Delegates to this conference should examine every one of these excellent promises and check what progress has been made. My fear is that we have hardly started to tackle these immense and urgent challenges.

The crisis on our farms however will never be resolved in isolation from our wider problems. We shall not be able to improve the lives of farm workers and dwellers while we are still mired in the catastrophic crisis of mass unemployment, poverty and inequality.

A further 61 000 jobs disappeared in the 2nd quarter of 2010, bringing the total lost since the beginning of 2009 to an appalling 1102 000. On average every worker supports five dependents, which means that over 5.5 million additional people have been plunged into a life of poverty and misery in just 18 months.

Inequality has been brought into focus by yesterday's depressing report of the Commission for Employment Equity, which showed that in the private sector, virtually nothing has changed in the racial and gender inequalities we inherited from apartheid.

But while we must do everything to support the Minister of Labour to enforce the Employment Equity Act far more strictly, let us not forget that there is nothing more disempowering and inequitable than being unemployed, earning no income and being unable to make a contribution to society. Bringing down our massive levels of unemployment and poverty is the first and most essential step to achieving real and sustainable levels of equity and empowerment.

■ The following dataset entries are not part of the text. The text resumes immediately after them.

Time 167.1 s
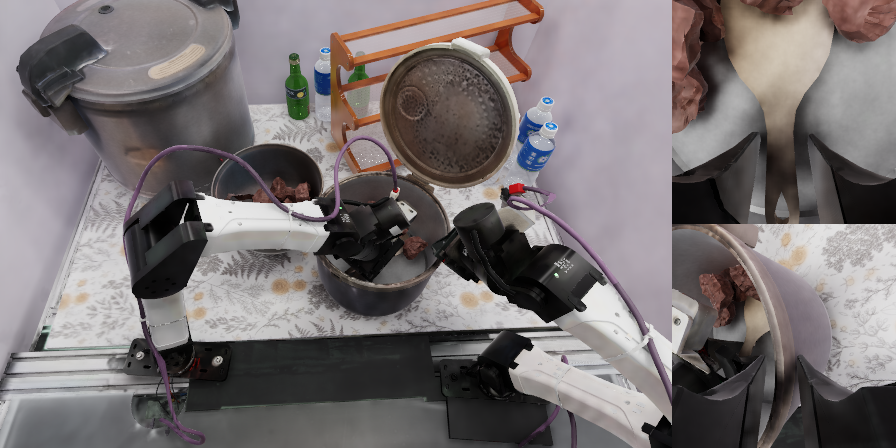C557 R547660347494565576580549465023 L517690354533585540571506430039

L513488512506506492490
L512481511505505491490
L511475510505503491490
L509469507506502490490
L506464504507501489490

COSATU will be very soon be launching its detailed programme for a new economic growth path to take us towards an economy based on manufacturing industry and labour-intensive economic activity. The Department of Trade and Industry has made a good start with its Industrial Policy Action Plan but it remains a plan on paper. It must be implemented with the maximum urgency.

The World Cup showed us all what South Africa can do. We are now urging government and civil society to learn the lessons of that brilliant success and adopt the same spirit of ‘can-do' to all the problems we face. COSATU has issued a declaration of intent which we hope will be signed by every representative organisation in the country.

The most relevant section for today's meeting is a commitment "to address underdevelopment and poverty in rural areas. This campaign should address food insecurity and empower our people to use land that currently lies unused, so that people can produce the food they need and escape from their deep levels of unemployment and poverty."

It goes without saying that for us to achieve that goal we must first of all put an end to exploitation, lawlessness and racism which rule in many rural areas today. I wish you all the best for a highly successful meeting.